In this blog post, Thoraiya Dyer talks about how attending Glasgow Worldcon in 2024 helped inspire her story “Some Plates Get Eaten”, in our [May/June issue, on sale now!]
by Thoraiya Dyer
The origin story of “Some Plates Get Eaten” begins at Glasgow Worldcon (August 8-12, 2024).
At that exciting convention, I, an Australian author and veterinarian, met and shared panels with US and English scientists and creatives, Swedes, Poles, Canadians, Scots, Indians, and Turks, many of multiple heritages. We talked about unicorns as imagined by various cultures, trout in space, and our deeply personal relationships with wilderness.
We were same, same but different. We were more alike than unalike. We were nerdy humans in it together. It’s a small world after all.
The convention inspired two characters I’ve been returning to ever since 2024, Chinese engineer Dr Wang and Polish astronaut Miron Król. Real world conflicts of the past few years have compelled the cooperative, anti-war spirit of stories such as “Lucie Loves Neutrons and the Good Samarium” (Clarkesworld #219, 2024), which is about the invention of the anti-nuclear bomb. “The Fastest Martian Mile” (forthcoming, Reactor Magazine) interrogates Miron’s father-son relationship. Meanwhile, “Some Plates Get Eaten” (Analog, May/June 2026) explores the tragicomedy of Ingrid Wang’s relationship with her daughter, as it derails her attempts to save the world.
So much for the characters.
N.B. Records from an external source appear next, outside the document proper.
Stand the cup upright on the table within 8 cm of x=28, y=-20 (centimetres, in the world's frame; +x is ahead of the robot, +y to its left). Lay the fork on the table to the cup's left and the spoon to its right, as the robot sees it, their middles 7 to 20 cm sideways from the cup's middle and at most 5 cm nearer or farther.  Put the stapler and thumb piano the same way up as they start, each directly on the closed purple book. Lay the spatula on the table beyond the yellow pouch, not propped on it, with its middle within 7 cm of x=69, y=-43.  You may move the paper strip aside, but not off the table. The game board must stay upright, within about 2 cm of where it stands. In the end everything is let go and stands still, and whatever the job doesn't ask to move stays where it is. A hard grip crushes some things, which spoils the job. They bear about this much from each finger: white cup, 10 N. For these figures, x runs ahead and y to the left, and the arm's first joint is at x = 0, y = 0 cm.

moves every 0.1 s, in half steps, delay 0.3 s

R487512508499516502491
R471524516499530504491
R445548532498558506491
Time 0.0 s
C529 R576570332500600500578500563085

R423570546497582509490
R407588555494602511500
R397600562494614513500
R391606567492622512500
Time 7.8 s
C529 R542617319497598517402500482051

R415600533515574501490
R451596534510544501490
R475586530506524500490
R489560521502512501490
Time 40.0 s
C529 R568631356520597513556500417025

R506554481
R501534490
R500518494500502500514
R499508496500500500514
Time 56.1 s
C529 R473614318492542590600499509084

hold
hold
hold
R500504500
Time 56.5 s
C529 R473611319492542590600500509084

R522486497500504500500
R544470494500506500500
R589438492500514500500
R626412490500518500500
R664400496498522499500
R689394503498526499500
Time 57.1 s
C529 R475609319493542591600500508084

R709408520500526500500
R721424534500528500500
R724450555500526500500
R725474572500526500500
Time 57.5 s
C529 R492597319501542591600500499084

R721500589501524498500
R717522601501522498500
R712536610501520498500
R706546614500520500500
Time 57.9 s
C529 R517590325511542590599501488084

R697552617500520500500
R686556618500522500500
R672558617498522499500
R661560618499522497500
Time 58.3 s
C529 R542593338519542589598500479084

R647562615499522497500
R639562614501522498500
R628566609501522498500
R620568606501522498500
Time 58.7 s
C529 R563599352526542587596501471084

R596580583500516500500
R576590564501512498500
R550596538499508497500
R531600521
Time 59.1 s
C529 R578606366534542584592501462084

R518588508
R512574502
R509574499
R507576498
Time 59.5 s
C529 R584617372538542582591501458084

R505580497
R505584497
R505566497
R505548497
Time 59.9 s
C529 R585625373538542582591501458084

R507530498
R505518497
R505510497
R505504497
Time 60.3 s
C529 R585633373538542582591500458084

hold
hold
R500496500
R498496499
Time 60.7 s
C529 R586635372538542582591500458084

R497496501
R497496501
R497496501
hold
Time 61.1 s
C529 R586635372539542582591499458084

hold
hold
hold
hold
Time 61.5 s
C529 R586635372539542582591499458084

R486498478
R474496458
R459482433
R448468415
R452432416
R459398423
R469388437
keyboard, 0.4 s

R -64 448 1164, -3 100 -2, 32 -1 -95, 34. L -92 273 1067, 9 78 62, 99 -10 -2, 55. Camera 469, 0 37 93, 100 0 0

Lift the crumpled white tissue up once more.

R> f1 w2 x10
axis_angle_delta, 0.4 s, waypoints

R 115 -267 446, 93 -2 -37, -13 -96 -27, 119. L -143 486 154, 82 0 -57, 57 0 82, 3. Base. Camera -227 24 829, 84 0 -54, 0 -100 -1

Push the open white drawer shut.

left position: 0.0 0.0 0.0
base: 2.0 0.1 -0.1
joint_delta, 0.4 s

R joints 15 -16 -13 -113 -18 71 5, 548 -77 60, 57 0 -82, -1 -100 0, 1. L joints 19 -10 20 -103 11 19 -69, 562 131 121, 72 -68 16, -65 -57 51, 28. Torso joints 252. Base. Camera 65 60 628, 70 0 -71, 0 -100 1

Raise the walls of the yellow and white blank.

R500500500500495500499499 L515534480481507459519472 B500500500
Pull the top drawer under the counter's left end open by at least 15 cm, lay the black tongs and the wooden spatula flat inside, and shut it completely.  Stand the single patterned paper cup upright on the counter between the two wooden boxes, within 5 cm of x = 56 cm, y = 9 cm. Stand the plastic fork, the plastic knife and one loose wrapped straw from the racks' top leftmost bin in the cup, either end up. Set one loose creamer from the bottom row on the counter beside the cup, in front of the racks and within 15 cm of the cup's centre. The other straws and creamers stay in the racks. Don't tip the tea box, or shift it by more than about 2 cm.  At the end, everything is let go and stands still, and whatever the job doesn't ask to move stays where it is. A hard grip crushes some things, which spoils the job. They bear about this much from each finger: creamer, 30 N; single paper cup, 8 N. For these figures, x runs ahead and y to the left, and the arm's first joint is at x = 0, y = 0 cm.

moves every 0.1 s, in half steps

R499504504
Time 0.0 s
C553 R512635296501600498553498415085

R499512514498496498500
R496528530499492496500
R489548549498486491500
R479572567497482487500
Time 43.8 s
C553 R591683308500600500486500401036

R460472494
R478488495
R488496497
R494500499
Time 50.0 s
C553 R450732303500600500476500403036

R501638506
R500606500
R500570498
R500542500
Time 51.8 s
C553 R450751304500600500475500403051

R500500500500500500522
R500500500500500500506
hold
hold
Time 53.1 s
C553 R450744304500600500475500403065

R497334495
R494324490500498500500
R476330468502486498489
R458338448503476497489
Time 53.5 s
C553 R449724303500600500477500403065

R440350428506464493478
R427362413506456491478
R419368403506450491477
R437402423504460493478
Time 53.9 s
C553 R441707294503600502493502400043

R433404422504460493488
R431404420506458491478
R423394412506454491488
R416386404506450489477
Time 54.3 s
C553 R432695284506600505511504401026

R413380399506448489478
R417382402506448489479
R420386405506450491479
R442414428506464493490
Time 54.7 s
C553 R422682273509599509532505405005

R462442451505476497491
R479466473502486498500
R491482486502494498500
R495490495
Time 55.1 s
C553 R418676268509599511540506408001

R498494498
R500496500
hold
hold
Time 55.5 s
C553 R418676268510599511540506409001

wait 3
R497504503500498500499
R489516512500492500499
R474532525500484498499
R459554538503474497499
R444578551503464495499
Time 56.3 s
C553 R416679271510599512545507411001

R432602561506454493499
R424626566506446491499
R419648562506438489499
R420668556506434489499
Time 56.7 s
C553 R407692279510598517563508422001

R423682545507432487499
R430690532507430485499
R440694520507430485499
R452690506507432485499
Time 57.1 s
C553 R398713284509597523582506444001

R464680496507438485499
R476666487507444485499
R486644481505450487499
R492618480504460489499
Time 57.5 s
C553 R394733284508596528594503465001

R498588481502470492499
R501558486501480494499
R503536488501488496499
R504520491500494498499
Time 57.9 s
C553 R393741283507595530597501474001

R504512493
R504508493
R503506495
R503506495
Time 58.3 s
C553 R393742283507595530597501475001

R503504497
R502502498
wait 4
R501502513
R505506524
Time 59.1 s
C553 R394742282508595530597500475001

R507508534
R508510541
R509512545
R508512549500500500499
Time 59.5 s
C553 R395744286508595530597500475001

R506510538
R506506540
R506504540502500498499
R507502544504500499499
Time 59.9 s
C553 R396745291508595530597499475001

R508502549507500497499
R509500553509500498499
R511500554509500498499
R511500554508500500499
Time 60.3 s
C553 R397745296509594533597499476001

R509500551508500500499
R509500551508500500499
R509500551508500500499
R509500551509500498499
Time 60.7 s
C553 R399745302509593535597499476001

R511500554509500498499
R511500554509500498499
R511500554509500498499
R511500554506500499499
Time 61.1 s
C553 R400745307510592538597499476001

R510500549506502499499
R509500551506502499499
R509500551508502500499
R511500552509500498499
What about the climate science, the geology, the biology and the aeronautical engineering? My day job is in a clinical setting. I don’t work in a research or academic arena where I’m constantly made aware of how all our fields are interconnected. Glasgow Worldcon reminded me of that.
All the flights I took between Sydney and Glasgow already had me thinking about the future of aviation. Were batteries too heavy, was hydrogen insufficiently energy dense? I want to be a good global citizen but my country is vast and the places I love are far away from each other. My passion for rehabilitating injured wild birds gives me a working knowledge of the conflicting demands of flight. My father, who studied aeronautical engineering, always made us sit in the part of a plane where the wings joined onto the body, because he said it was the strongest and therefore the safest, never mind the obstructed views. Then, a Glasgow Worldcon talk on practical applications of magnetism gave me a jet with body and wings held together by magnetic fields.
I don’t work in a research or academic arena where I’m constantly made aware of how all our fields are interconnected. Glasgow Worldcon reminded me of that.
Crossing continents, especially when my flight paths detoured around war zones, already had me thinking about how fluctuations in sea level, ten thousand years ago and today, could swallow or uncover solid land for humans to fight and die for.
One month after Glasgow, I watched Xianzhi Cao/Ocean University’s viral video of 1.8 billion years of tectonic movements in reverse.
Geological timescales can be humbling. Some plates get eaten.
As for cell biology, the stages of meiosis that we all had to memorize back in high school, and how much we really have in common with our parents, I will leave to the young people of the story to decide.
But I hope they, and the rest of us, can look across what seems like divides wider than continents, decide that all human lives are of equal value, recognize that we are all in this together, and act for peace as well as for the climate, because what we have is worth saving.